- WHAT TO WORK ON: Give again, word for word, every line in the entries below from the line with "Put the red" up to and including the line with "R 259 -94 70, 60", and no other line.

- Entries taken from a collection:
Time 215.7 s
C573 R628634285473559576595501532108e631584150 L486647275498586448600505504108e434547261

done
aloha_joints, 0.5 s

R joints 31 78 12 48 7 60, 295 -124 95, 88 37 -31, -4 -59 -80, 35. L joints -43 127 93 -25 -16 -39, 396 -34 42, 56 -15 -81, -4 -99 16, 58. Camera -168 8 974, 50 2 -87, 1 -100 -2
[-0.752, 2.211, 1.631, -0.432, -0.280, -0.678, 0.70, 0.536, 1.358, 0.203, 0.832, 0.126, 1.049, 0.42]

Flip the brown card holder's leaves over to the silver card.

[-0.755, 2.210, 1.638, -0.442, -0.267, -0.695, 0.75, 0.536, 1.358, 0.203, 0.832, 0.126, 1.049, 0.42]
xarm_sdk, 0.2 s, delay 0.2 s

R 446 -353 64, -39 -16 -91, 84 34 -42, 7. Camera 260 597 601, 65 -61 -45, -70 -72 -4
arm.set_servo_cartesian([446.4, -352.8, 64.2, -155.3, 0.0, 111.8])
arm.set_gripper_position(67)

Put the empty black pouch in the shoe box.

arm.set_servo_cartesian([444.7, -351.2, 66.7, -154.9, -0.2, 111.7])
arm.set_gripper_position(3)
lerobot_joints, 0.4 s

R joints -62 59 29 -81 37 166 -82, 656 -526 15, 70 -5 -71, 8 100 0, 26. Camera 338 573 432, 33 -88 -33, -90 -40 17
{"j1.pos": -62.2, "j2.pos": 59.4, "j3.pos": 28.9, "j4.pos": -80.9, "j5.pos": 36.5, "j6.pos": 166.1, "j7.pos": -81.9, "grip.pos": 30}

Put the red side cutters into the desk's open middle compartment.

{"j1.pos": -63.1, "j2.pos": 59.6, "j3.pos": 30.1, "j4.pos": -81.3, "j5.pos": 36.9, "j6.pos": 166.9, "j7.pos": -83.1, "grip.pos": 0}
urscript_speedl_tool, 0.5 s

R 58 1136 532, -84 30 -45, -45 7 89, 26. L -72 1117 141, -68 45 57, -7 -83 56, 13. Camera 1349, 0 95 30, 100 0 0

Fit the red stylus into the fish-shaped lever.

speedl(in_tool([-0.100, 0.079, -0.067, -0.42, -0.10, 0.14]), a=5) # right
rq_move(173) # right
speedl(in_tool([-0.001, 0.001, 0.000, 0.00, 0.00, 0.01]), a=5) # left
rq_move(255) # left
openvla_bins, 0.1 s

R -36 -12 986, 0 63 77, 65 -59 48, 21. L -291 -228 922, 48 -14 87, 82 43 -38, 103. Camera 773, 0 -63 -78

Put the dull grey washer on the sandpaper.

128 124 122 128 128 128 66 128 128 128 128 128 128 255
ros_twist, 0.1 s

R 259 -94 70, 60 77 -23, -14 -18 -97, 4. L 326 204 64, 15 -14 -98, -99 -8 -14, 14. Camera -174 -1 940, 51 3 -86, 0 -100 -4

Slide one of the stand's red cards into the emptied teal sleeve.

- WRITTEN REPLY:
Put the red side cutters into the desk's open middle compartment.

{"j1.pos": -63.1, "j2.pos": 59.6, "j3.pos": 30.1, "j4.pos": -81.3, "j5.pos": 36.9, "j6.pos": 166.9, "j7.pos": -83.1, "grip.pos": 0}
urscript_speedl_tool, 0.5 s

R 58 1136 532, -84 30 -45, -45 7 89, 26. L -72 1117 141, -68 45 57, -7 -83 56, 13. Camera 1349, 0 95 30, 100 0 0

Fit the red stylus into the fish-shaped lever.

speedl(in_tool([-0.100, 0.079, -0.067, -0.42, -0.10, 0.14]), a=5) # right
rq_move(173) # right
speedl(in_tool([-0.001, 0.001, 0.000, 0.00, 0.00, 0.01]), a=5) # left
rq_move(255) # left
openvla_bins, 0.1 s

R -36 -12 986, 0 63 77, 65 -59 48, 21. L -291 -228 922, 48 -14 87, 82 43 -38, 103. Camera 773, 0 -63 -78

Put the dull grey washer on the sandpaper.

128 124 122 128 128 128 66 128 128 128 128 128 128 255
ros_twist, 0.1 s

R 259 -94 70, 60 77 -23, -14 -18 -97, 4. L 326 204 64, 15 -14 -98, -99 -8 -14, 14. Camera -174 -1 940, 51 3 -86, 0 -100 -4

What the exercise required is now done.